Structural characterization

As above mentioned, the resultant polymers are all soluble in highly polar organic solvents, which enable us to characterize their structures spectroscopically. Satisfactory analysis data corresponding to their expected molecular structures were obtained from ¹H NMR spectroscopy, which could offer detailed information about the polymer structures.

In the ¹H NMR spectra (Fig. 1), the chemical shift of 4-cyano-4′-ethynylbiphenyl mainly assembled at δ = 3.1 ppm and 7.4–8.0 ppm, which corresponding to the proton resonances of alkynyl and benzene ring group. After the polymerization, the chemical shift of newly formed oxazole ring still resonance at δ = 7.4–8.0 ppm, which was overlapped with the peak of benzene ring. The overall peak shape appears as a broad peak. These results suggest that the cyano groups and alkyne groups have been converted into oxazole group by the polymerization. Moreover, the terminal alkyne and cyano groups has the ability to continue with the electrophilic addition process according to the small molecule reaction, because there is still alkyne or cyano groups in the obtained polymer from Fig. 1B. However, due to the higher viscosity achieved during the later period of polymerization, the diffusion of macromolecular terminal alkynes becomes more difficult, and then, polymerization is naturally terminated.

Fig. 1 ¹H NMR spectra of (A) 4-cyano-4′-ethynylbiphenyl, (B) polyoxazoles in CDCl₃. The solvent peaks are marked with asterisks.

The ¹³C NMR spectra further substantiate the conclusion drawn from their ¹H NMR spectral analysis (Fig. 2). In the ¹³C NMR spectra, the peak at δ = 80, 85 and 118 ppm, which were attributed to the resonance of the C_a, C_b and C_c in 4-cyano-4′-ethynylbiphenyl, completely disappeared in the polyoxazole spectra, as shown in Fig. 2. Meanwhile, the new peak corresponding to the oxazole carbons appeared at δ = 146 ppm in the polyoxazole spectra. All the results abovementioned indicated that the polymerization reacted in a manner similar to small molecules reaction and the target polymer was obtained as we expected.

Fig. 2 ¹³C NMR spectra of (A) 4-cyano-4′-ethynylbiphenyl, (B) polyoxazoles in CDCl₃.

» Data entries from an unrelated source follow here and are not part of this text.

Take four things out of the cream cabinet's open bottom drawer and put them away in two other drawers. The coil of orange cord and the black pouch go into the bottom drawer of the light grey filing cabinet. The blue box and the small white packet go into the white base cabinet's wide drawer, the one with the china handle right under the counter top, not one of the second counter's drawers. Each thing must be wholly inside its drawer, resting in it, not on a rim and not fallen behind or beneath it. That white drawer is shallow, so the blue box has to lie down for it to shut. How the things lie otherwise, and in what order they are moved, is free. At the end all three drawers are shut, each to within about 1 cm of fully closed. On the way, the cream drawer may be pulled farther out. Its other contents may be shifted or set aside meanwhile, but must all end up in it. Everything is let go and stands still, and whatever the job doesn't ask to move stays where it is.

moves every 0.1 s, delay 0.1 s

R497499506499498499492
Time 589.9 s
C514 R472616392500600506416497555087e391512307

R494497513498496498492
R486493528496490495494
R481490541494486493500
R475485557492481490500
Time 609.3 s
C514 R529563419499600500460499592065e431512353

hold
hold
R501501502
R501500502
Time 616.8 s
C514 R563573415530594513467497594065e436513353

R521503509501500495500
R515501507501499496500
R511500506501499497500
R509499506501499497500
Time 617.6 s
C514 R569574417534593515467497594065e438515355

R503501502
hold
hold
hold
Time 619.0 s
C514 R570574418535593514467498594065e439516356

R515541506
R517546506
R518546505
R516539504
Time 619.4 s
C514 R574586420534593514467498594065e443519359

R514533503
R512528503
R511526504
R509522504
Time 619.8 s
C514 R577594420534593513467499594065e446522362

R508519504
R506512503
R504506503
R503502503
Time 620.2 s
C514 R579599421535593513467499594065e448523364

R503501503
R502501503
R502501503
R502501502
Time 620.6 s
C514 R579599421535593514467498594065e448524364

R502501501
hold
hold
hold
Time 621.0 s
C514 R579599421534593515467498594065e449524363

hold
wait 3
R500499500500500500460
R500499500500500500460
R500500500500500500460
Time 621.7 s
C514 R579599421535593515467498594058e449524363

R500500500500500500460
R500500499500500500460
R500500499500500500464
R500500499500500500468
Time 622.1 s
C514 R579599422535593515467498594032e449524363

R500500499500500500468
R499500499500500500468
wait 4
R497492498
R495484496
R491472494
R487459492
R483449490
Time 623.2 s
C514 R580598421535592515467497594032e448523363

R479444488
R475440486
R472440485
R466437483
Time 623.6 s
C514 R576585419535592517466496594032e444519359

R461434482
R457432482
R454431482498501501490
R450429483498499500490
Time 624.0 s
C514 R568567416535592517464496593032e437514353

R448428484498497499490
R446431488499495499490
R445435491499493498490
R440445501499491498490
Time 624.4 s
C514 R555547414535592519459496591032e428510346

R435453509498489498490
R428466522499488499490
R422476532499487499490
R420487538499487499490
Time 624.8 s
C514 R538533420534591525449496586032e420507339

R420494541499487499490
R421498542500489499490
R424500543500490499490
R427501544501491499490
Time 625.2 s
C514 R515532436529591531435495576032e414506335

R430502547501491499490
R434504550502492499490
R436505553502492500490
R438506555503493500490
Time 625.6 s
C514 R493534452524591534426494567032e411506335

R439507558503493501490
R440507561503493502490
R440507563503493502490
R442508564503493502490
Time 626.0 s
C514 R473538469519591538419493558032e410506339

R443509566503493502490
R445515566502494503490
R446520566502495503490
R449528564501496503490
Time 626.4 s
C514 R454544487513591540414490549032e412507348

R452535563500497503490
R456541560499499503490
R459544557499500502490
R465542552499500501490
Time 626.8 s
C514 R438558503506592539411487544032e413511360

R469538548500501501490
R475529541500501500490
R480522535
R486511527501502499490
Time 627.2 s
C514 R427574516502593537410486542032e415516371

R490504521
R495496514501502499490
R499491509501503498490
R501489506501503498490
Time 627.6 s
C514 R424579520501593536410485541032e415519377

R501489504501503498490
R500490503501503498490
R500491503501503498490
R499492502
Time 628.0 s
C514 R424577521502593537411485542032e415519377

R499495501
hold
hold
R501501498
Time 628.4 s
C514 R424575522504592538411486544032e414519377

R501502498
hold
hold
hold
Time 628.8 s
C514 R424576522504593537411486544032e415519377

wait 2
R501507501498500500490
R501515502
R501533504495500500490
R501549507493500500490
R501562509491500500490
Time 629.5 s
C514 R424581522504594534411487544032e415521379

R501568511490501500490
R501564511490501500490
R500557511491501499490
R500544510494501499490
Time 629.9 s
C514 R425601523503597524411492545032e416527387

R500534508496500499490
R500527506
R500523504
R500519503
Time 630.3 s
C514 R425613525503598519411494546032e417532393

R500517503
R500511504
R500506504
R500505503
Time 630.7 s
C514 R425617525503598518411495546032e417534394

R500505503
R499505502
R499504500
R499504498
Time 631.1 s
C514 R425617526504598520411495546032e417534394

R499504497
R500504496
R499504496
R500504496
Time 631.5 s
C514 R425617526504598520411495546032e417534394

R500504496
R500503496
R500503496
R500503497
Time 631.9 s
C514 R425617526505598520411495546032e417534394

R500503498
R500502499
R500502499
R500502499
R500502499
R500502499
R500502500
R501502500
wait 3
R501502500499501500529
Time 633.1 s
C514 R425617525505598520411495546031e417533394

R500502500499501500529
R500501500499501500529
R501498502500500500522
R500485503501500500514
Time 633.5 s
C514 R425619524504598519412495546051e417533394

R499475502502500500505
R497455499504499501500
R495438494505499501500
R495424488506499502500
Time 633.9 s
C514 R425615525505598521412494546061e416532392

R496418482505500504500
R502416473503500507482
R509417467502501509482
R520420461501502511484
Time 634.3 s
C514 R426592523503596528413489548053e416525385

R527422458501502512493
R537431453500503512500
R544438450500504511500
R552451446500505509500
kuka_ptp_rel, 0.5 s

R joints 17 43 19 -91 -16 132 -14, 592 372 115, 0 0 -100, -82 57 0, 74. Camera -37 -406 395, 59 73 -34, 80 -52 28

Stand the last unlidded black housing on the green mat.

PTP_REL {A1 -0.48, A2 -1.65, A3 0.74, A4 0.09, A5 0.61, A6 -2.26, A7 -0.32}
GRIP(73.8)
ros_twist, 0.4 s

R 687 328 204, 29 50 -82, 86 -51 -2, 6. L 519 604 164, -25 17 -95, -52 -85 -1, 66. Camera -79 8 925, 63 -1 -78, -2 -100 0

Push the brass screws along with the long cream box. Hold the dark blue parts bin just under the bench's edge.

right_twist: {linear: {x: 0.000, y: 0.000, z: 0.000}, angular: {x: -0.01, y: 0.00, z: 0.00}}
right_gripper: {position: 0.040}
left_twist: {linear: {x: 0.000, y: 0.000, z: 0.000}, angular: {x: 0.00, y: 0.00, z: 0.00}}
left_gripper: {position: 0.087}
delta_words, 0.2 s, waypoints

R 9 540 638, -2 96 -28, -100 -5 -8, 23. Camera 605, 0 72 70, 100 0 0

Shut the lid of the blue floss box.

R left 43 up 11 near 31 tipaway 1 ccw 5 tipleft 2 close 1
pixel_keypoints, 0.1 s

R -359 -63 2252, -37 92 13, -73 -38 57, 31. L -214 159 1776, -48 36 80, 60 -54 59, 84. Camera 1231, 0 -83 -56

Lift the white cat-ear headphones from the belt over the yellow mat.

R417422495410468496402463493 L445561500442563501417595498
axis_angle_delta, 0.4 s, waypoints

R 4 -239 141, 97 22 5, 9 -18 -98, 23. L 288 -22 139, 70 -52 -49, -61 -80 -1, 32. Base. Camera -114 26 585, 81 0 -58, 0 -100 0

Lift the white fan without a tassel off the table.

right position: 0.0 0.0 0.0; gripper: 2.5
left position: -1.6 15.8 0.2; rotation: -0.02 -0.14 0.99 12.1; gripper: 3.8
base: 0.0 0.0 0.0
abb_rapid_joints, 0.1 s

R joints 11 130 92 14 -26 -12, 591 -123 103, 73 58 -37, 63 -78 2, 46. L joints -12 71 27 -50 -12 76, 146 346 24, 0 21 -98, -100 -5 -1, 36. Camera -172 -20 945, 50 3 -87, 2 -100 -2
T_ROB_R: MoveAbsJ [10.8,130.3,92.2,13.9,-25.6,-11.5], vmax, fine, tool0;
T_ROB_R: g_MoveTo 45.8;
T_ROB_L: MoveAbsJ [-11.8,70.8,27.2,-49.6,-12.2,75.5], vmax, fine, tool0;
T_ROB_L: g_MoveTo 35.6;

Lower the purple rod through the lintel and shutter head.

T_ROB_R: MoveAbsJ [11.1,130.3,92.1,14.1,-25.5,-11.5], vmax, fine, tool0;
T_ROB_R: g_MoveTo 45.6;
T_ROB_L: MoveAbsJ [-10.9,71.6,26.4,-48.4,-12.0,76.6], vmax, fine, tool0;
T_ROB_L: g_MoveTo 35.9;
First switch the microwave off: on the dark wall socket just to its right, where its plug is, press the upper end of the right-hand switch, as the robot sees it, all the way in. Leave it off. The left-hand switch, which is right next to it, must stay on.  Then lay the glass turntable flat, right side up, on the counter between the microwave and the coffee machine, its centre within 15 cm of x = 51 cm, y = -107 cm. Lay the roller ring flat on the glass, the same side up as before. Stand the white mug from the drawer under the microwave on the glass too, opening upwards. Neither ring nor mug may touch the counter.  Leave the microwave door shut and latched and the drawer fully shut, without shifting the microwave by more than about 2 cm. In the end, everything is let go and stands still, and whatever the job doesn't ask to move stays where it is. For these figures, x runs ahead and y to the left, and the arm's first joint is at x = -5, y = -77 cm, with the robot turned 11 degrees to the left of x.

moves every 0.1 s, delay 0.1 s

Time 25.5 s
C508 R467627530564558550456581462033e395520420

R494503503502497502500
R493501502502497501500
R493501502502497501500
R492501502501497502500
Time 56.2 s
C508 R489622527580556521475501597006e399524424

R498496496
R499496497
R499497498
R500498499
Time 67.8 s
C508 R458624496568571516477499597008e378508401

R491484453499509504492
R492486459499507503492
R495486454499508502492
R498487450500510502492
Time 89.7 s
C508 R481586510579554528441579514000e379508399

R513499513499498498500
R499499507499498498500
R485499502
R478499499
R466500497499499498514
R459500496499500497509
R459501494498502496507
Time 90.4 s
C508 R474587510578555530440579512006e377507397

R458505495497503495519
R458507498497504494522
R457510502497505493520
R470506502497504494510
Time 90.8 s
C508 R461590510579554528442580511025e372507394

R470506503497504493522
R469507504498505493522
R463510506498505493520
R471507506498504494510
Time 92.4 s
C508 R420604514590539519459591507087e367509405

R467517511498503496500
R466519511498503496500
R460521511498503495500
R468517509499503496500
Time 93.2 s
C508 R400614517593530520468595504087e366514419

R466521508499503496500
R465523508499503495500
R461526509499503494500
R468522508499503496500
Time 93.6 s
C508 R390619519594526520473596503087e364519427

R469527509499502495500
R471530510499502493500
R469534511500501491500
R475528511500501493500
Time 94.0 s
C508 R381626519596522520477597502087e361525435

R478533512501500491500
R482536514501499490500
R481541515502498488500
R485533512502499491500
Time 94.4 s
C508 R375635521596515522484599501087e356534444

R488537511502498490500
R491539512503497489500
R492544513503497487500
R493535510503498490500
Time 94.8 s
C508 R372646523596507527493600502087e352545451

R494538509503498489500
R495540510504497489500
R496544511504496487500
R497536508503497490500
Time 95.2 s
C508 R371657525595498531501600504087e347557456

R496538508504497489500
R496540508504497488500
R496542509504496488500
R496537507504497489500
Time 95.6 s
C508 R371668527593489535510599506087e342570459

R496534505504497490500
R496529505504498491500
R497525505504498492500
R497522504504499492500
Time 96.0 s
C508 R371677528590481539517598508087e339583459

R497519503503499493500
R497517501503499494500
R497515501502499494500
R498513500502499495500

Based on the obtained polymer is a conjugated structure, we measured its UV absorption, the Fig. S3† shows the UV absorption spectra of the polymer (Table 2, entry 6) in THF. The maximum absorption peaks was located at 290 nm, respectively, which belonged to the π–π* transition of the phenyl. Meanwhile, this absorption peak ranges from 290 nm to 400 nm, indicating that the conjugate absorption of the structure (π–π* transition of the phenyl and oxazole group) is continuous. This result shows that the polymers synthesized are conjugated, and further proof of the occurrence of polymerization.

Polymerization mechanism

To study the polymerization mechanism, we referred to the literature studying small molecule's reaction and proposed a tentative mechanism of this polymerization, as shown in Scheme 4. At first, the ion pair of Ph-I⁺(OH)[OTf]⁻ is formed by the addition reaction of PhIO and TfOH. Then the formed Ph-I⁺(OH)[OTf]⁻ proceeds the electrophilic addition reaction with alkynes to form the OTf and I(OH)(Ph) substituted olefin derivatives Int-A. Int-B is formed through the subsequent ligand exchange in Int-A. And then, the nucleophilic vinylic substitution of Int-B with HC≡CRCN, which contributes to the Michael-acceptor ability of Int-B, leads to Int-C. Subsequently, Int-C reacts with H₂O to generate Int-D and/or Int-E, which are converted to Int-F. Finally, the reductive elimination of Int-F gives the target oxazoles G. The G continue to repeat the whole process from Int-A to G by the same catalytic mechanism. Ultimately, the polyoxazoles are obtained by repeating this process until the polymerization process is over. Due to the higher viscosity achieved during the later period of polymerization, the diffusion of chain segments becomes more difficult, and then, polymerization is naturally terminated.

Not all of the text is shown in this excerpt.